Experimental preparation
Properties of crude oil
The crude oil sample used for configuring active oil in this experiment was collected from the typical high pour point oil block JG-2 in Liaohe Oilfield. The high pour point oil properties on the surface of JG-2 block are mainly high pour point and high wax content. The freezing point is above 43 °C, the wax content is greater than 35%, and the wax precipitation temperature is about 60 °C. The specific properties are shown in Tables 1 and 2.
Basic parameters of high pour point crude oil in the target block.
Hydrocarbon component composition information of the crude oil sample.
The crude oil in this block has lower fluidity than light oil due to its high wax content. However, the content of high pour point asphalt and resin in this block is not high. From Figure 1, it can be seen that the viscosity of crude oil is not high above the wax precipitation temperature, and the viscosity decreases significantly with increasing temperature. Under the same shear stress, the shear velocity increases and the fluidity improves, and the flow characteristics are no different from those of general Newtonian fluids.

Crude oil property characteristic curves: (a) viscosity–temperature curve and (b) rheological curve.
Slim tube testing system
The core equipment of the slim tube testing system includes sand filled and coiled slim tubes, configurator of formation fluid, constant temperature air baths, high-pressure displacement pumps, back pressure controllers, and gas meters.
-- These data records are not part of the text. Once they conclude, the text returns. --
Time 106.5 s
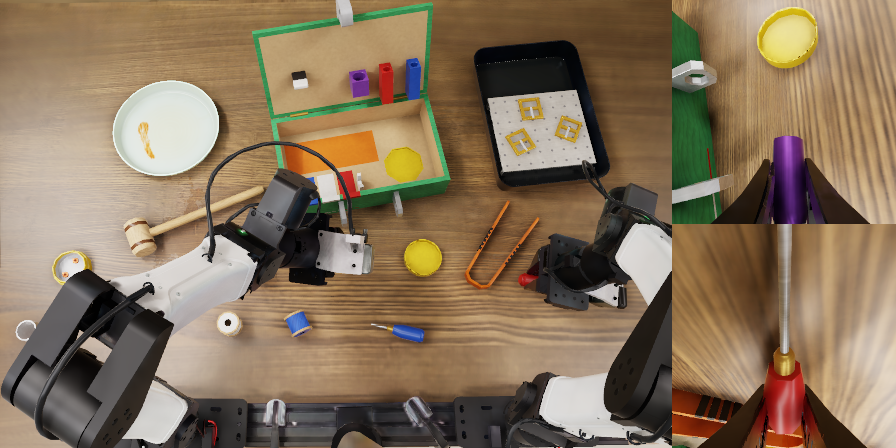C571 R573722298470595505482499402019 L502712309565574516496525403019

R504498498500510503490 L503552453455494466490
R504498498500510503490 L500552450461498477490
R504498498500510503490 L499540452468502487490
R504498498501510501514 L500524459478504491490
Additionally, auxiliary equipment like gas booster pumps, electronic scales, and density meters are included. The total length of the slim tube model is 12 m, with porosity and permeability of 48% and 5553 × 10−3 μm2, respectively. The specific parameters are detailed in Table 3.
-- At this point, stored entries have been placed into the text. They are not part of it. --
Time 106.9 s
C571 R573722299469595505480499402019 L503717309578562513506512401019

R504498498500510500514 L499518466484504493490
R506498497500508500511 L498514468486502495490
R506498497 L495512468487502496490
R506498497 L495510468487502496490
Detailed parameters of sand filled and coiled slim tube body.
Long rock core testing system
The long rock core testing system includes equipment such as long rock core clamps and intermediate containers, along with devices similar to those in the slim tube testing system. The length of the long rock core used in the experiments is approximately 50 cm, with porosity and permeability parameters consistent with the physical properties of the target layer in the reservoir. Specifically, the porosity and permeability use the actual parameters of the reservoir, with an average porosity of 20% and an average permeability of 350 × 10−3 μm2. The specific parameters are shown in Table 4.
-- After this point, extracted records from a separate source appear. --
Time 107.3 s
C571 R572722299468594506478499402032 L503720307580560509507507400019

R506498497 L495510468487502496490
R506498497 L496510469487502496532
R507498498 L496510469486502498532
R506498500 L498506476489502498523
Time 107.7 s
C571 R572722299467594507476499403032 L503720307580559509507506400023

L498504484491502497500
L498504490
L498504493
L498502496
Detailed parameters of long rock core.
Compound of active oil
Combining the total hydrocarbon composition information and the oil-to-gas ratio information of the formation crude oil, active crude oil is prepared. This batch of oil samples is used simultaneously for both the slim tube experiments and the long rock core experiments.
Formation water
The formation water is configured according to the composition of the water in the target formation, the total mineralization degree is about 3350 mg/L, and the specific ion composition information is shown in Table 5.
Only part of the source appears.